As DNA-sequencing technologies became cheaper to use, profiling the microbiomes of many different samples became efficient and feasible through the sequencing of highly variable regions on the bacterial 16S rRNA gene. A question that arises very quickly to novices in the domain of microbiome analysis is how to properly interpret 16S microbiome composition data. The counts within the OTU table to be analysed always vary greatly across samples, as an artefact of the sequencing technology. Additionally, the count data for a given bacterial group across samples is highly non-normal and at best somewhat close in distribution to that of a zero-inflated negative binomial random variable. Further complicating interpretation, the data is highly multidimensional in that the number of bacterial groupings (OTUs) greatly outnumbers the sample size. In order to determine if the microbiota are driving disease, regression-based analyses will need to be undertaken. In searching the literature this summer, I found that there is no consensus in how to do regression with 16S microbiome data. Issues arise due to the compositional nature of the data along with the high degree of dimensionality. One of the main benefits of regression is being able to take into account possible covariates and whether or not they, rather the microbiota, are the true drivers of observed differences. This becomes increasingly important in human studies where subjects have not been contained in environments controlled by the investigator.
At this week’s microbiome journal club at 3:00pm on Friday, August 26th in MUMC 3N10A, we will be discussing aMiSPU, a novel regression-based method for microbiome data presented in “An adaptive association test for microbiome data” by Wu et al. in 2016. The paper mainly compares aMiSPU to a similar method known as optimal MiRKAT in how well they perform on both simulated and real data*.
Questions for discussion:
- Is the aMiSPU test a valid statistical method of association for microbiome data and is it better than general linear modelling?
- Are significant alterations in rare microbes within microbiome studies repeatable and reliable? Should statistical tests of differential abundance be adjusted to detect differences in rare microbiota?
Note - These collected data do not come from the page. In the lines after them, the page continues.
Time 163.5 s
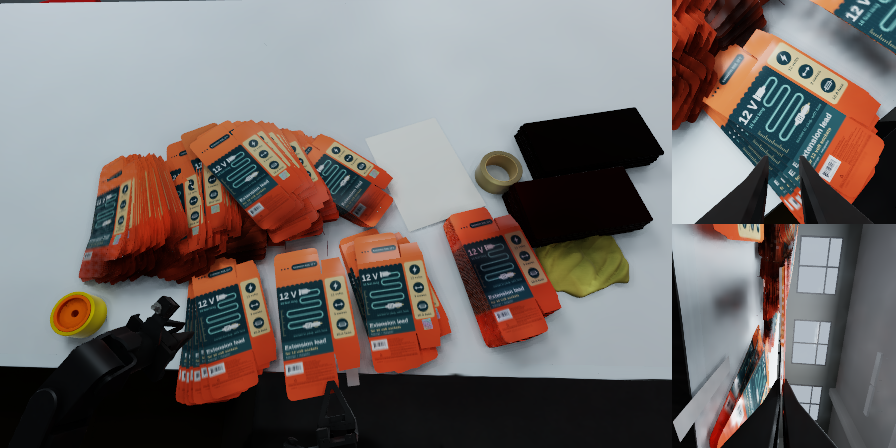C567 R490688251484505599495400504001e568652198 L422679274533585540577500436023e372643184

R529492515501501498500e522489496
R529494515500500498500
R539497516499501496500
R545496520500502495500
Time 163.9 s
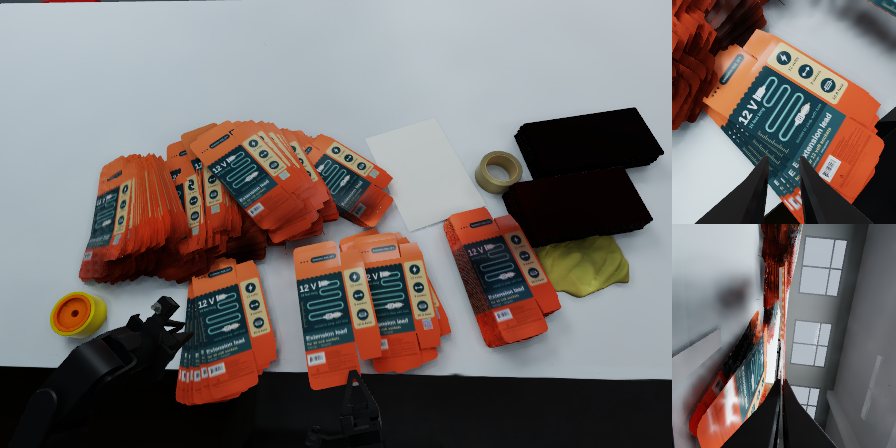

- Can microbiome data be accurately simulated, and if so, how important will methods papers on simulated data be for future developments in the field?
Come join for food and drinks afterwards at the Pheonix at 4!
*Note that within the explanation of the aMiSPU test on page 4 of 12 it is briefly mentioned that TaMiSPUu , TaMiSPUw , and TaMiSPU are no longer genuine p values and that a permutation method is used to estimate their p values. If you’re looking to wrap your head around the math, the authors explain this in more detail in a previous paper about aSPU available here under the section “A new class of tests and a data-adaptive test” at the bottom of page 4 and top of page 5 of the pdf. In brief, the permutation method involves randomly rearranging the subjects many times to literally create the null distribution of no association to be tested against. I will be also be explaining it in the presentation, mainly because I find it exciting, but also because aMiSPU involves multiple layers of permutations.